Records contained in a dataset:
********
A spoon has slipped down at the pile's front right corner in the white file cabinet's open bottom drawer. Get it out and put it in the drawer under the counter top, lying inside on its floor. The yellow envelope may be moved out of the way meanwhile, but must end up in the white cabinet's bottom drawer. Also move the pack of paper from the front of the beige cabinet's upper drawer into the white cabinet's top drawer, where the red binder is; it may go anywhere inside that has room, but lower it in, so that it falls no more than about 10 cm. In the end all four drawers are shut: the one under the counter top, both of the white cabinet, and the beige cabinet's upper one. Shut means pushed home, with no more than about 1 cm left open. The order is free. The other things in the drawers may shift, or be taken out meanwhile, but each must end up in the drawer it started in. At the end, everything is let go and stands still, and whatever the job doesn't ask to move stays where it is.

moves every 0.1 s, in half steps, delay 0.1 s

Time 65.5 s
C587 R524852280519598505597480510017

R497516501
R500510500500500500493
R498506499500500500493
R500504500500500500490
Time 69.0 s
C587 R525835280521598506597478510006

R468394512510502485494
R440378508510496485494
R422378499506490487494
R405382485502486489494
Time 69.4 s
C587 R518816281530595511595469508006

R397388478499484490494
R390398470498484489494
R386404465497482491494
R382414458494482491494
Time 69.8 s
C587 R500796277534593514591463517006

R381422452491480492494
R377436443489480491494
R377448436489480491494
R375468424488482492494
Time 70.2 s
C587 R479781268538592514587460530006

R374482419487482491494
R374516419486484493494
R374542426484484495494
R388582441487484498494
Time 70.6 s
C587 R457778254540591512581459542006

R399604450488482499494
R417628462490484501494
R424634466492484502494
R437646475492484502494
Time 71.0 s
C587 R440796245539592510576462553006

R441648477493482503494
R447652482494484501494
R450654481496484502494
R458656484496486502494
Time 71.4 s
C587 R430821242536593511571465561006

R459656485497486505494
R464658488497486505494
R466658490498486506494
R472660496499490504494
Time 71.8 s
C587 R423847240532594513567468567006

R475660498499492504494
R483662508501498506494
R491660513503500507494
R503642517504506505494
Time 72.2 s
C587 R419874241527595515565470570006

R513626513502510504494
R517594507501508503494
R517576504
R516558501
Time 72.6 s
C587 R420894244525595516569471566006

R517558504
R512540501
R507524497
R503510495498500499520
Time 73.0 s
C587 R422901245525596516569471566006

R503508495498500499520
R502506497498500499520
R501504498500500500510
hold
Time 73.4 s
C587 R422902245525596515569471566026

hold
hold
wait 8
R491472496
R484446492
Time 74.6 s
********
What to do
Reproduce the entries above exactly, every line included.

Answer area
A spoon has slipped down at the pile's front right corner in the white file cabinet's open bottom drawer. Get it out and put it in the drawer under the counter top, lying inside on its floor. The yellow envelope may be moved out of the way meanwhile, but must end up in the white cabinet's bottom drawer. Also move the pack of paper from the front of the beige cabinet's upper drawer into the white cabinet's top drawer, where the red binder is; it may go anywhere inside that has room, but lower it in, so that it falls no more than about 10 cm. In the end all four drawers are shut: the one under the counter top, both of the white cabinet, and the beige cabinet's upper one. Shut means pushed home, with no more than about 1 cm left open. The order is free. The other things in the drawers may shift, or be taken out meanwhile, but each must end up in the drawer it started in. At the end, everything is let go and stands still, and whatever the job doesn't ask to move stays where it is.

moves every 0.1 s, in half steps, delay 0.1 s

Time 65.5 s
C587 R524852280519598505597480510017

R497516501
R500510500500500500493
R498506499500500500493
R500504500500500500490
Time 69.0 s
C587 R525835280521598506597478510006

R468394512510502485494
R440378508510496485494
R422378499506490487494
R405382485502486489494
Time 69.4 s
C587 R518816281530595511595469508006

R397388478499484490494
R390398470498484489494
R386404465497482491494
R382414458494482491494
Time 69.8 s
C587 R500796277534593514591463517006

R381422452491480492494
R377436443489480491494
R377448436489480491494
R375468424488482492494
Time 70.2 s
C587 R479781268538592514587460530006

R374482419487482491494
R374516419486484493494
R374542426484484495494
R388582441487484498494
Time 70.6 s
C587 R457778254540591512581459542006

R399604450488482499494
R417628462490484501494
R424634466492484502494
R437646475492484502494
Time 71.0 s
C587 R440796245539592510576462553006

R441648477493482503494
R447652482494484501494
R450654481496484502494
R458656484496486502494
Time 71.4 s
C587 R430821242536593511571465561006

R459656485497486505494
R464658488497486505494
R466658490498486506494
R472660496499490504494
Time 71.8 s
C587 R423847240532594513567468567006

R475660498499492504494
R483662508501498506494
R491660513503500507494
R503642517504506505494
Time 72.2 s
C587 R419874241527595515565470570006

R513626513502510504494
R517594507501508503494
R517576504
R516558501
Time 72.6 s
C587 R420894244525595516569471566006

R517558504
R512540501
R507524497
R503510495498500499520
Time 73.0 s
C587 R422901245525596516569471566006

R503508495498500499520
R502506497498500499520
R501504498500500500510
hold
Time 73.4 s
C587 R422902245525596515569471566026

hold
hold
wait 8
R491472496
R484446492
Time 74.6 s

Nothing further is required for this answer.